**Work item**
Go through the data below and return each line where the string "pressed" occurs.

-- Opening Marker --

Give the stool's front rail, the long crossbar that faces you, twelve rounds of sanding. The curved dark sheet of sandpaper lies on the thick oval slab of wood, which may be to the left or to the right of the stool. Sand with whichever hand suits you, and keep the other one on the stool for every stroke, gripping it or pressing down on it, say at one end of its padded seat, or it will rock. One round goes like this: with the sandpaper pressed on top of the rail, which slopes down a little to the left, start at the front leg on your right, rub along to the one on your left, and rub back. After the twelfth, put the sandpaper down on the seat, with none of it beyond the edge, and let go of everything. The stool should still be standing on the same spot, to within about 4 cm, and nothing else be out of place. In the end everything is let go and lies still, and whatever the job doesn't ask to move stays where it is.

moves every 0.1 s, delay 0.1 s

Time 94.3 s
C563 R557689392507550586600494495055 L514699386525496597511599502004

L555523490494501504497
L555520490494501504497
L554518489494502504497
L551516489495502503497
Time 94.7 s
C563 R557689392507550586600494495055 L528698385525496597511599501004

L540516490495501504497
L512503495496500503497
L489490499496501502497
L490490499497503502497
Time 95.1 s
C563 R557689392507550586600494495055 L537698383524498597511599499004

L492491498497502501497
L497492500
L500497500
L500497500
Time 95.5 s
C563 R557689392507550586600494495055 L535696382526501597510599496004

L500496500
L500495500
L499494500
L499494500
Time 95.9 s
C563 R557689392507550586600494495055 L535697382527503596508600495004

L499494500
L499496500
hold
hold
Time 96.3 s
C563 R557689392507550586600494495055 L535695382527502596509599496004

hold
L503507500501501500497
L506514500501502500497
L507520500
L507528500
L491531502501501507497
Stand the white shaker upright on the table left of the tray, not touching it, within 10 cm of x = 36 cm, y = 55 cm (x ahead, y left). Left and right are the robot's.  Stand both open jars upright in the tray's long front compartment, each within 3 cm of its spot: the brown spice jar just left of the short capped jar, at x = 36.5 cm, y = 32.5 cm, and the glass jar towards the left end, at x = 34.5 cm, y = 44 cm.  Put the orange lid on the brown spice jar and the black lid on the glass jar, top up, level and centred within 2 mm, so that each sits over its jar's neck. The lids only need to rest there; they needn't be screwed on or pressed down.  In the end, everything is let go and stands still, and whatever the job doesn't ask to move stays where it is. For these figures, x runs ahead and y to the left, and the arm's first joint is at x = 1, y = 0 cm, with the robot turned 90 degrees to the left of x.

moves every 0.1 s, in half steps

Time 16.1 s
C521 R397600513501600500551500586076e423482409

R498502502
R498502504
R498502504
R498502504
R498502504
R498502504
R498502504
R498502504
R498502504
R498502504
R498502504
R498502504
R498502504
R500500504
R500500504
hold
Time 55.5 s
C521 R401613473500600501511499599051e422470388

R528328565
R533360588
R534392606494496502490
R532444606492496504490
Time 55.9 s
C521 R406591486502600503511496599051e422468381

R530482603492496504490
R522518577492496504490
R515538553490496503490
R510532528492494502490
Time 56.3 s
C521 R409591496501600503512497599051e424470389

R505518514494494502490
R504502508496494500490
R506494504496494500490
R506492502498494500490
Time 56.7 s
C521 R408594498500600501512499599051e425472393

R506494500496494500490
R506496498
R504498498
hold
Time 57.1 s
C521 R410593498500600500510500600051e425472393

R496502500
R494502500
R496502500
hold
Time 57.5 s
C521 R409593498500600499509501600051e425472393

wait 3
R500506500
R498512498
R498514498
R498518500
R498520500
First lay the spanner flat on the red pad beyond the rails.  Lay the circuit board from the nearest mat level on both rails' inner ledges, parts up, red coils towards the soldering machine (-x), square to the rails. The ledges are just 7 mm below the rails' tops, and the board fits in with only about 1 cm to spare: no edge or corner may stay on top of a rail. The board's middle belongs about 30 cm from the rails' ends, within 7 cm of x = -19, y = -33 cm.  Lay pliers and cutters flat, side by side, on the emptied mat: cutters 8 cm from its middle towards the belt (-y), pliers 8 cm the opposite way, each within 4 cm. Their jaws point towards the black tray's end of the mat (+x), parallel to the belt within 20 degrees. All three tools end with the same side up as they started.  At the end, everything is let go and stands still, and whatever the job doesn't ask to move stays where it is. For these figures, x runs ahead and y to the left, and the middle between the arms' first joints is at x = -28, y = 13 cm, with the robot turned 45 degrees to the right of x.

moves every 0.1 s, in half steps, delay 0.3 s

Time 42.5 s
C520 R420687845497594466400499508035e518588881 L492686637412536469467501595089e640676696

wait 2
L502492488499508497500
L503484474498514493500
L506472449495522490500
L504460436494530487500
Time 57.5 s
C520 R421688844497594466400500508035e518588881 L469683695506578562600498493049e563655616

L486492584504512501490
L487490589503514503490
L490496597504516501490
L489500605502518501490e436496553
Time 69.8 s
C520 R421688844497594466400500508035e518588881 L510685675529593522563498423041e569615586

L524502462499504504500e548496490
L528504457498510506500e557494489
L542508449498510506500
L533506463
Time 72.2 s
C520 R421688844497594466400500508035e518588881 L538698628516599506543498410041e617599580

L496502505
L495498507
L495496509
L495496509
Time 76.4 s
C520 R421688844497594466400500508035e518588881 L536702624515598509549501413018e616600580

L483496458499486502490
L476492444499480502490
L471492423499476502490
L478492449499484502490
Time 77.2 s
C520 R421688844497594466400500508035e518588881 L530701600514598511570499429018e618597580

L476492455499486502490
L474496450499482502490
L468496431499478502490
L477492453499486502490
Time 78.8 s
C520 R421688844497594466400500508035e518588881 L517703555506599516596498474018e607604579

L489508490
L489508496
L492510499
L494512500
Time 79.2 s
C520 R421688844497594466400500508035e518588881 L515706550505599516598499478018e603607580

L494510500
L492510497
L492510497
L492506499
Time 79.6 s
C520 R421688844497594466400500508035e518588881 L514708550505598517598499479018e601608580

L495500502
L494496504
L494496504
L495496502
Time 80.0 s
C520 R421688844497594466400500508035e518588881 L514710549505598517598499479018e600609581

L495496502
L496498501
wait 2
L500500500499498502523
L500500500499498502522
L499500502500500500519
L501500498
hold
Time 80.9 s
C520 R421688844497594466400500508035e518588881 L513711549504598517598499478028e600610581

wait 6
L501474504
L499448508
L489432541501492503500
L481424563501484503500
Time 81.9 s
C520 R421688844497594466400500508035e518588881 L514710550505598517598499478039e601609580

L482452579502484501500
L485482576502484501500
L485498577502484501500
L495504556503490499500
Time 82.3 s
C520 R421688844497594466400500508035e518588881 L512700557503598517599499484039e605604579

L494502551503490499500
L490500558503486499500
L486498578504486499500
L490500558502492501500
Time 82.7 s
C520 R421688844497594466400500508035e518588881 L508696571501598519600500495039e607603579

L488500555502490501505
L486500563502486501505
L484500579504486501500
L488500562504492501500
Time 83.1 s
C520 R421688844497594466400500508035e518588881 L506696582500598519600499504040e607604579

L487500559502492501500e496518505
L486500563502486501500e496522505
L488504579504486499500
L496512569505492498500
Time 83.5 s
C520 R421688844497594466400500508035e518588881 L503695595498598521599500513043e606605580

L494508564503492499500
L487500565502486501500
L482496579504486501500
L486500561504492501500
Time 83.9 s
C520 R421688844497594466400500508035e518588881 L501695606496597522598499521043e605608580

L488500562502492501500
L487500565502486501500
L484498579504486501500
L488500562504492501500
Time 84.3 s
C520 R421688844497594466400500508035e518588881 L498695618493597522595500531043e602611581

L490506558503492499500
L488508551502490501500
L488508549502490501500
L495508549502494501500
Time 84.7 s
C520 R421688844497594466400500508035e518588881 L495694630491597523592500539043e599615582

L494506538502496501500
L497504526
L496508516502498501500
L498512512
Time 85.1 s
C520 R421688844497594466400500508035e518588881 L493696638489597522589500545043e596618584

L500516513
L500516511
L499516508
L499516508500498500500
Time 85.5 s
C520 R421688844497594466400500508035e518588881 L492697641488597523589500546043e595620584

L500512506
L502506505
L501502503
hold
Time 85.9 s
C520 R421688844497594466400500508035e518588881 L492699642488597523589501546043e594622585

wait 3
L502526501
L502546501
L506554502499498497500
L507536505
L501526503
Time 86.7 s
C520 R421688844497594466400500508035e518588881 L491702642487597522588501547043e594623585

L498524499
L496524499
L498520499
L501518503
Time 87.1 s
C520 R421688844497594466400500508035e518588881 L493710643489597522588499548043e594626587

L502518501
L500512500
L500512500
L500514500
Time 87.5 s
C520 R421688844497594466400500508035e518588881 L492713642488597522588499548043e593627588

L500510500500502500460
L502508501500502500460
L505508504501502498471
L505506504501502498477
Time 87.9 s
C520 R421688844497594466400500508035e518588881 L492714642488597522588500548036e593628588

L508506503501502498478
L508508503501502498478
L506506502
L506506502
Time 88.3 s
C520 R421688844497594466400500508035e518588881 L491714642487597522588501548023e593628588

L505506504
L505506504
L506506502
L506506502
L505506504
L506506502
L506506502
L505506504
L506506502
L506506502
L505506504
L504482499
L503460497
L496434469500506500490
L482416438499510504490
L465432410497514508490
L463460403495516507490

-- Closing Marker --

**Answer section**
Give the stool's front rail, the long crossbar that faces you, twelve rounds of sanding. The curved dark sheet of sandpaper lies on the thick oval slab of wood, which may be to the left or to the right of the stool. Sand with whichever hand suits you, and keep the other one on the stool for every stroke, gripping it or pressing down on it, say at one end of its padded seat, or it will rock. One round goes like this: with the sandpaper pressed on top of the rail, which slopes down a little to the left, start at the front leg on your right, rub along to the one on your left, and rub back. After the twelfth, put the sandpaper down on the seat, with none of it beyond the edge, and let go of everything. The stool should still be standing on the same spot, to within about 4 cm, and nothing else be out of place. In the end everything is let go and lies still, and whatever the job doesn't ask to move stays where it is.
Stand the white shaker upright on the table left of the tray, not touching it, within 10 cm of x = 36 cm, y = 55 cm (x ahead, y left). Left and right are the robot's.  Stand both open jars upright in the tray's long front compartment, each within 3 cm of its spot: the brown spice jar just left of the short capped jar, at x = 36.5 cm, y = 32.5 cm, and the glass jar towards the left end, at x = 34.5 cm, y = 44 cm.  Put the orange lid on the brown spice jar and the black lid on the glass jar, top up, level and centred within 2 mm, so that each sits over its jar's neck. The lids only need to rest there; they needn't be screwed on or pressed down.  In the end, everything is let go and stands still, and whatever the job doesn't ask to move stays where it is. For these figures, x runs ahead and y to the left, and the arm's first joint is at x = 1, y = 0 cm, with the robot turned 90 degrees to the left of x.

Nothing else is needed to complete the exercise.